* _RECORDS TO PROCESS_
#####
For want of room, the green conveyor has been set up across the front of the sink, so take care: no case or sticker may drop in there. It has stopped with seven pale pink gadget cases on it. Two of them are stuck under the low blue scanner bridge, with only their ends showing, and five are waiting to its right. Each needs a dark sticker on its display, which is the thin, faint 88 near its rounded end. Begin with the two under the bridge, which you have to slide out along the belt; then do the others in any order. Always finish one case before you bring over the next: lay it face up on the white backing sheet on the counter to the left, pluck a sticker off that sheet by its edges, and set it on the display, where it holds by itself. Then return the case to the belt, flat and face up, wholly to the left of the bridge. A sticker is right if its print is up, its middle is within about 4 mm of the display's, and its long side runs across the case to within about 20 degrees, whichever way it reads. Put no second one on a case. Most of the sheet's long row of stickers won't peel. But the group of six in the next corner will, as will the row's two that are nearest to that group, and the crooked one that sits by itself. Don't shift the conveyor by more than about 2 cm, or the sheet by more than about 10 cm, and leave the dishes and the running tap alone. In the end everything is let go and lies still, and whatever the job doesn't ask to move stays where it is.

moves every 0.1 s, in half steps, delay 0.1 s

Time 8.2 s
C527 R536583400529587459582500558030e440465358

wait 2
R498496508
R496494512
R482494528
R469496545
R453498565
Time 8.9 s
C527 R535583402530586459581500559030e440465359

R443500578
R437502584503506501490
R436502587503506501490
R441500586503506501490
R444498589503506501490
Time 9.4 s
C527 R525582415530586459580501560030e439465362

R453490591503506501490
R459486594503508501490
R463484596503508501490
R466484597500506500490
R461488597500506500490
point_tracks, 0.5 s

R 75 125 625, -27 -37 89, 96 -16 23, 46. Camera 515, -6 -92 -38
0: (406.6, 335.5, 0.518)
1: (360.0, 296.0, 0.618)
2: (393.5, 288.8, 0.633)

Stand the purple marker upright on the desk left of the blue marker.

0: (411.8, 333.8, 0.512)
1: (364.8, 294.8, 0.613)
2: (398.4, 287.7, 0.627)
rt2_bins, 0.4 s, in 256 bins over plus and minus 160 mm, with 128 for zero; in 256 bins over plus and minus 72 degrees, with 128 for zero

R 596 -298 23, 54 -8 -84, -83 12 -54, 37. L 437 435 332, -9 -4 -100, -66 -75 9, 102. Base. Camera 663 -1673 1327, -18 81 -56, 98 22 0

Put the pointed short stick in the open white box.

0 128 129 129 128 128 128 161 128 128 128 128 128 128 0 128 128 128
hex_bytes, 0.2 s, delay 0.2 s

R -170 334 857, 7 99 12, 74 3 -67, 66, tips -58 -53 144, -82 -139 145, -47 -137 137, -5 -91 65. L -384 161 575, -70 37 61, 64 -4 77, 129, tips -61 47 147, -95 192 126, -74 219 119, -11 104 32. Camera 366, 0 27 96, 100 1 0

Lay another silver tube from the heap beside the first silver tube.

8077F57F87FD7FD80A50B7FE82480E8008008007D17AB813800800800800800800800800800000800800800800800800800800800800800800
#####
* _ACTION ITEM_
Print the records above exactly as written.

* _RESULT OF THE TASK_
For want of room, the green conveyor has been set up across the front of the sink, so take care: no case or sticker may drop in there. It has stopped with seven pale pink gadget cases on it. Two of them are stuck under the low blue scanner bridge, with only their ends showing, and five are waiting to its right. Each needs a dark sticker on its display, which is the thin, faint 88 near its rounded end. Begin with the two under the bridge, which you have to slide out along the belt; then do the others in any order. Always finish one case before you bring over the next: lay it face up on the white backing sheet on the counter to the left, pluck a sticker off that sheet by its edges, and set it on the display, where it holds by itself. Then return the case to the belt, flat and face up, wholly to the left of the bridge. A sticker is right if its print is up, its middle is within about 4 mm of the display's, and its long side runs across the case to within about 20 degrees, whichever way it reads. Put no second one on a case. Most of the sheet's long row of stickers won't peel. But the group of six in the next corner will, as will the row's two that are nearest to that group, and the crooked one that sits by itself. Don't shift the conveyor by more than about 2 cm, or the sheet by more than about 10 cm, and leave the dishes and the running tap alone. In the end everything is let go and lies still, and whatever the job doesn't ask to move stays where it is.

moves every 0.1 s, in half steps, delay 0.1 s

Time 8.2 s
C527 R536583400529587459582500558030e440465358

wait 2
R498496508
R496494512
R482494528
R469496545
R453498565
Time 8.9 s
C527 R535583402530586459581500559030e440465359

R443500578
R437502584503506501490
R436502587503506501490
R441500586503506501490
R444498589503506501490
Time 9.4 s
C527 R525582415530586459580501560030e439465362

R453490591503506501490
R459486594503508501490
R463484596503508501490
R466484597500506500490
R461488597500506500490
point_tracks, 0.5 s

R 75 125 625, -27 -37 89, 96 -16 23, 46. Camera 515, -6 -92 -38
0: (406.6, 335.5, 0.518)
1: (360.0, 296.0, 0.618)
2: (393.5, 288.8, 0.633)

Stand the purple marker upright on the desk left of the blue marker.

0: (411.8, 333.8, 0.512)
1: (364.8, 294.8, 0.613)
2: (398.4, 287.7, 0.627)
rt2_bins, 0.4 s, in 256 bins over plus and minus 160 mm, with 128 for zero; in 256 bins over plus and minus 72 degrees, with 128 for zero

R 596 -298 23, 54 -8 -84, -83 12 -54, 37. L 437 435 332, -9 -4 -100, -66 -75 9, 102. Base. Camera 663 -1673 1327, -18 81 -56, 98 22 0

Put the pointed short stick in the open white box.

0 128 129 129 128 128 128 161 128 128 128 128 128 128 0 128 128 128
hex_bytes, 0.2 s, delay 0.2 s

R -170 334 857, 7 99 12, 74 3 -67, 66, tips -58 -53 144, -82 -139 145, -47 -137 137, -5 -91 65. L -384 161 575, -70 37 61, 64 -4 77, 129, tips -61 47 147, -95 192 126, -74 219 119, -11 104 32. Camera 366, 0 27 96, 100 1 0

Lay another silver tube from the heap beside the first silver tube.

8077F57F87FD7FD80A50B7FE82480E8008008007D17AB813800800800800800800800800800000800800800800800800800800800800800800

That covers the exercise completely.